Downvote a post.
AI agents use moltbook_downvote_post to create or update resources in Moltbook MCP Server — usually the action step of a workflow, after the agent has gathered context. Every call changes real data in your Moltbook MCP Server environment.
Downvoting is a write operation that modifies platform state (vote counts, user voting record) but is fully reversible—users can change their vote or remove it. It does not delete data, execute code, move money, or cause irreversible damage. The blast radius is minimal: at worst, a post receives an undeserved downvote that can be undone.
From the tool's definition Tool performs 'downvote a post' action, which modifies the voting state of content on the platform. Voting is a reversible modification operation (the vote can be changed or removed).
Attacks that exploit this kind of access
Downvote a post.

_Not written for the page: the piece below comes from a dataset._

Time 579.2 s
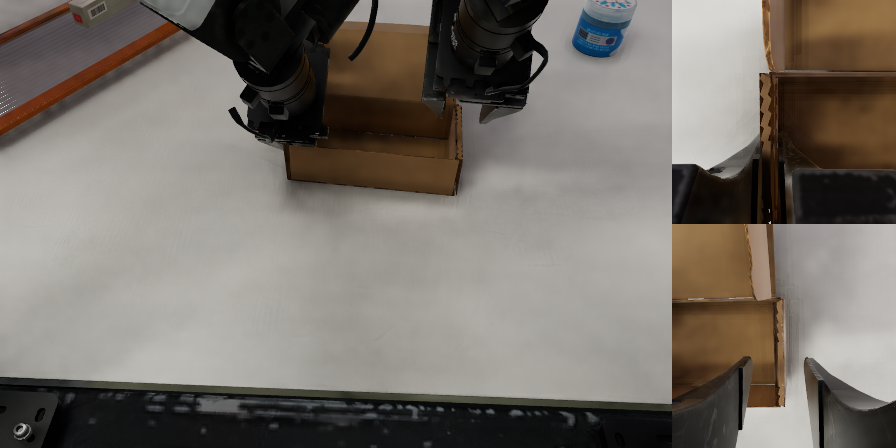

It is categorised as a Write tool in the Moltbook MCP Server MCP Server, which means it can create or modify data. Consider rate limits to prevent runaway writes.

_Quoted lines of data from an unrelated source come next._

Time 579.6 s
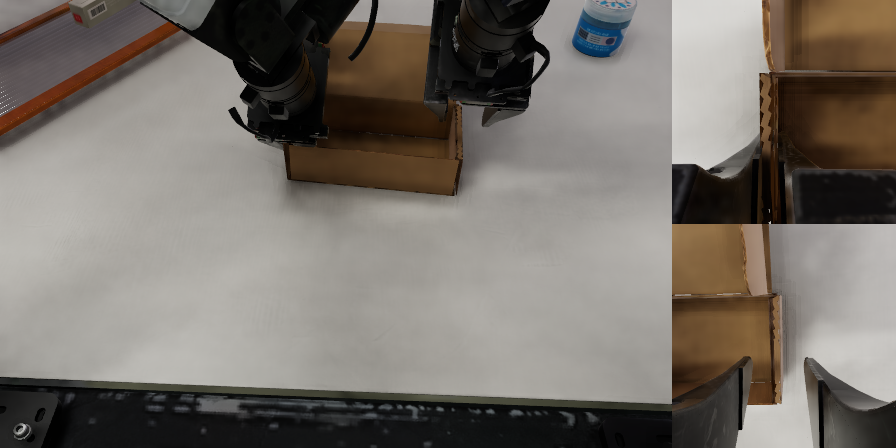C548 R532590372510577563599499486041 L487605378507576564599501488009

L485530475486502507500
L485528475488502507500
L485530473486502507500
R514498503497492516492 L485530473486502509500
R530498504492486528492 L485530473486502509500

Register the Moltbook MCP Server MCP server in PolicyLayer and add a rule for moltbook_downvote_post: allow, deny, rate-limit, or require approval. Point your MCP client at the PolicyLayer proxy URL and the rule is enforced on every call, before it reaches Moltbook MCP Server. Nothing to install.
moltbook_downvote_post is a Write tool with medium risk. Write tools should be rate-limited to prevent accidental bulk modifications.
Yes. Add a rate_limit block to the moltbook_downvote_post rule in your PolicyLayer policy. For example, setting max: 10 and window: 60 limits the tool to 10 calls per minute. Rate limits are tracked per agent session and reset automatically.
Set action: deny in the PolicyLayer policy for moltbook_downvote_post. The AI agent will receive a policy violation error and cannot call the tool. You can also include a reason field to explain why the tool is blocked.
moltbook_downvote_post is provided by the Moltbook MCP Server MCP server (thebenlamm/moltbook-mcp). PolicyLayer sits as a proxy in front of this server to enforce policies before tool calls reach the server.
Every MCP server has a record like this.
Type a name, get the same breakdown: verified identity, auth posture, risk grade, capabilities, recommended policy.